What is our mental approach to growing old?

        We may try to push it right out of our mind by thinking or reading or watching movies about the exploits o youth in romance, or adventure, or war. To quote Dorothy Sayers, The Whimsical Christian, "from the relentless reality of age, they seek to escape into a fantasy of youth---their own or other people's." We may submit to or resist or resent growing older. We may courageously "foresee the event and endure it." "Paradoxical as it may seem, to believe in youth is to look backward; to look forward, we must believe in age."

        Relevant Scriptures:

  • I was young and now I am old, yet I have never seen the righteous forsaken or their children begging bread.  Psalm 37:25
  • Even to your old age and gray hairs, I am he, I am he who will sustain you.  Isaiah 46:4
  • Gray hair is a crown of splendor; it is attained by a righteous life.  Proverbs 16:31.
  • The length of our days is seventy years---or eighty, if we have the strength, yet their span is but trouble and sorrow, for they quickly pass and we fly away.  Psalm 90:10
  • The dust returns to the ground it came from, and the spirit returns to God who gave it.  Ecclesiastes 12:14.

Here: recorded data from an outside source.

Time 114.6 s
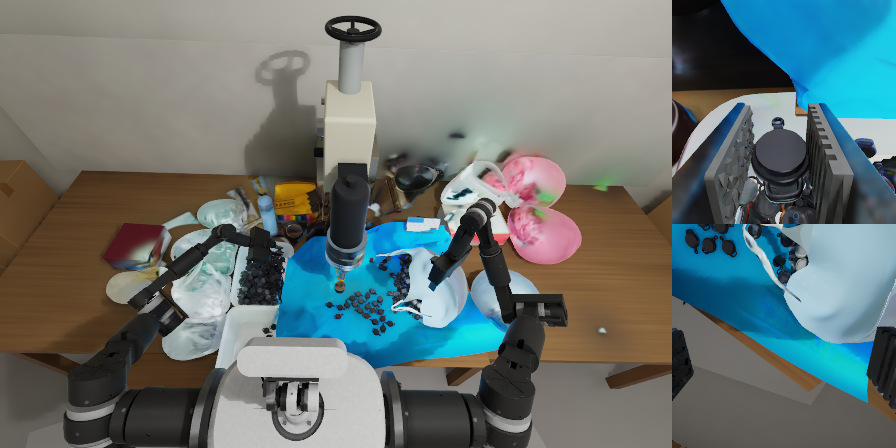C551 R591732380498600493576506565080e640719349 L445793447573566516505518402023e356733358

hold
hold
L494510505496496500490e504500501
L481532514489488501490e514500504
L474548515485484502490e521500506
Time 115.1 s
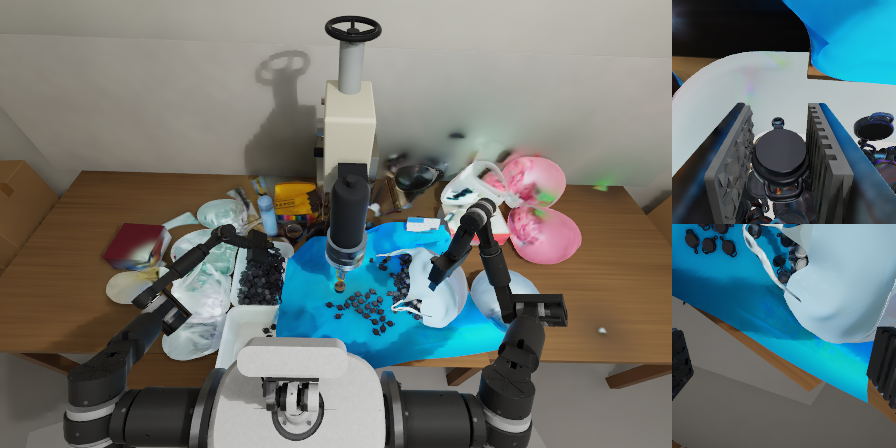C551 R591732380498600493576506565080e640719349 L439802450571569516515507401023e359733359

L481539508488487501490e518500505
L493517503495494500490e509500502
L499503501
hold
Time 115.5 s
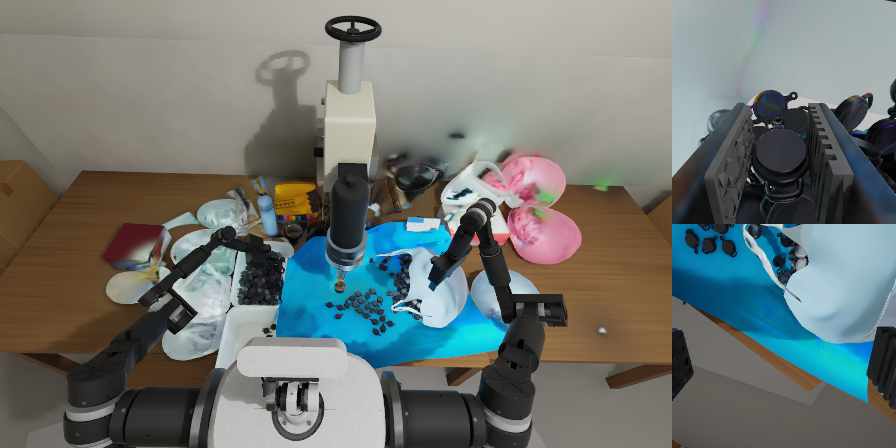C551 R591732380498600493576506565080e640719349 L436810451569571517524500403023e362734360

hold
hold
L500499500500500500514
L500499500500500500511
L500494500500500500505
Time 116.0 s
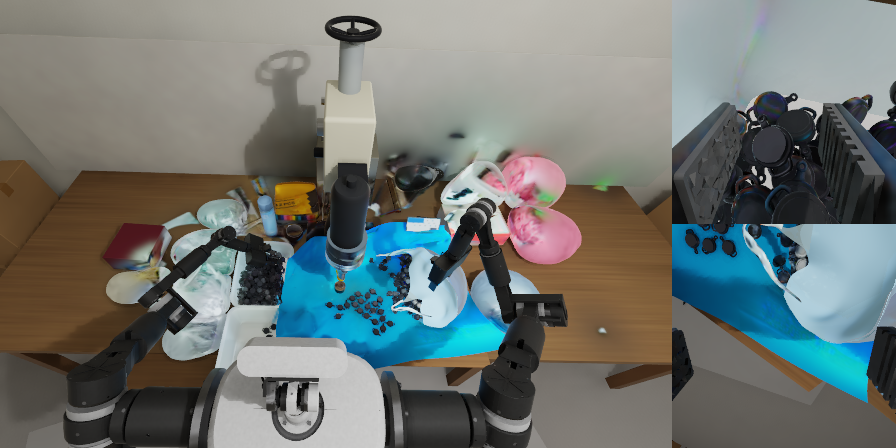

Can God sympathize with our problems of age?

        To bring this whole discussion into God's light, I quote again, "...for whatever reason God chose to make man as he is---limited and suffering and subject to sorrows and death---he (God) had the honesty and the courage to take his own medicine. Whatever game his is playing with his creation, he has kept his own rules and played fair. He can exact nothing from man that he has not exacted from himself. He has himself gone through the whole human experience, from the trivial irritations of family life and the cramping restrictions of hard work and lack of money to the worst horrors of pain and humiliation, defeat, despair, and death. When he was a man, he played the man. He was born in poverty and died in disgrace and thought it well worthwhile."
        Although Jesus obviously never experienced old age, he certainly experienced the factors that we fear in old age---"pain and humiliation, defeat, despair and death."
        Aging does bring deterioration of most of our five senses---there's no denying it. But for the Christian, it's like a metamorphosis; it's what we go through to get something better. The illustration of the butterfly is apt---The caterpillar crawls around on the ground, eating leaves and grass; then it builds its chrysalis and sleeps. In the spring it breaks out of its old life and soars. We too can soar one day!

        Relevant Scriptures:

  • We do not have a high priest who is unable to sympathize with our weaknesses, but we have one who has been tempted in every way, just as we are---yet was without sin.  Hebrews 4:15
  • The time has come for my departure. I have fought the good fight, I have finished the race, I have kept the faith. Now there is in store for me the crown of righteousness, which the Lord, the righteous Judge, will award to me...  2 Timothy 4:6-8.
  • Whoever is thirsty, let him come; and whoever wishes, let him take the free gift of the water of life.  Revelation 22:17.